A Data Scientist who can reskill five others is more valuable to the business. The hiring plan no longer involves bringing in external talent. The Data Science Mentor’s value is optimized. Five employees’ values are optimized.
Measuring Capabilities as Part of Business Valuations
ELV models allow a company to put a tangible value on their workforce. The business can justify spend based on objective ROI. Google, among others, are acquiring companies for their talent. They can calculate the cost of buying the company is lower than the cost to hire that talent in a traditional way. Essentially, the company’s valuation is capability based as well as revenue/IP/customer/etc. based.

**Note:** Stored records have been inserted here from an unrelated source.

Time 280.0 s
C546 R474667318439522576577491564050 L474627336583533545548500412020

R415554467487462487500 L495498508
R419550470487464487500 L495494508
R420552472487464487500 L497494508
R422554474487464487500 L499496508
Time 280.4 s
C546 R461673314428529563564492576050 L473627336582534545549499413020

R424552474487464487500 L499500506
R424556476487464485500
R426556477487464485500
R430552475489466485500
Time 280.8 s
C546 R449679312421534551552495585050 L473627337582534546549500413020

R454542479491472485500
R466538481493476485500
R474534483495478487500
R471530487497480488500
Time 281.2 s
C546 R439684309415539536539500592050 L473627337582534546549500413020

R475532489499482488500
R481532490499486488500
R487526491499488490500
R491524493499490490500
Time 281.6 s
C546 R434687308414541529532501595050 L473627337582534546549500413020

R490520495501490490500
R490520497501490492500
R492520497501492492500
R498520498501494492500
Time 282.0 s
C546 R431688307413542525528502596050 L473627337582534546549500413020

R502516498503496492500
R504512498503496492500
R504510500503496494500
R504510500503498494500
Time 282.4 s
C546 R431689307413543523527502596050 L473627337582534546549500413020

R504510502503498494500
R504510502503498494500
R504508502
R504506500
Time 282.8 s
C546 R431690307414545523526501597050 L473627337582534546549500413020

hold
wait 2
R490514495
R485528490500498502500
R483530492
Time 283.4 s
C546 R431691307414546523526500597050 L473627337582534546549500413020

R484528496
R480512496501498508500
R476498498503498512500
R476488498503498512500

ELV models create a new asset to be added to the balance sheet, talent value. Labor costs are their only representation right now. There should also be a line for workforce value. Part of the guidance for share price needs to include the trajectory of that value.
Decisions about employees are strategic. That is obvious while also difficult to quantify and support. The data is there but it is not actionable in its raw form. The ELV model creates a roadmap to align reskilling with the strategy roadmap.
Force reductions happen organically. Rapid downsizes from eliminating business units, product lines, or staff due to automation can become controlled draw downs. As those capabilities lose business value, the ELV model will recommend reskilling well in advance. The model does not wait until the capability’s value becomes negative. It begins recommending reskilling at the beginning of the value slide. It also reskills downstream talent to manage that process.
From an employee decision making standpoint, they can watch the value of their capabilities increase or decrease over time. There is a perception that becoming better in your current role creates job security. Many employees do not see a layoff coming and an ELV model can change that.
Model Driven Evaluation and Career Cycles
ELV models create a career cycle and cadence. Learn, apply, train. Career performance metrics are supported by annual performance reviews. Time (duration) to reskill. Quality of application. Quality of mentorship.
The second point, quality of application is the traditional performance evaluation. It measures an individual’s ability to reskill. The performance evaluations for employees they mentor, measures their ability to mentor. The performance review is a predictor of future success in the other two phases. Again, it is layered and needs to be an input for the ELV model.
I cannot underemphasize the changes this shift will bring. A business can use ELV to migrate from a legacy to a modern business model. The concepts of dynamic business models and transient competitive advantage have been talked about academically. Machine learning can apply those concepts in a tangible way. ELV models are one part of that transformation.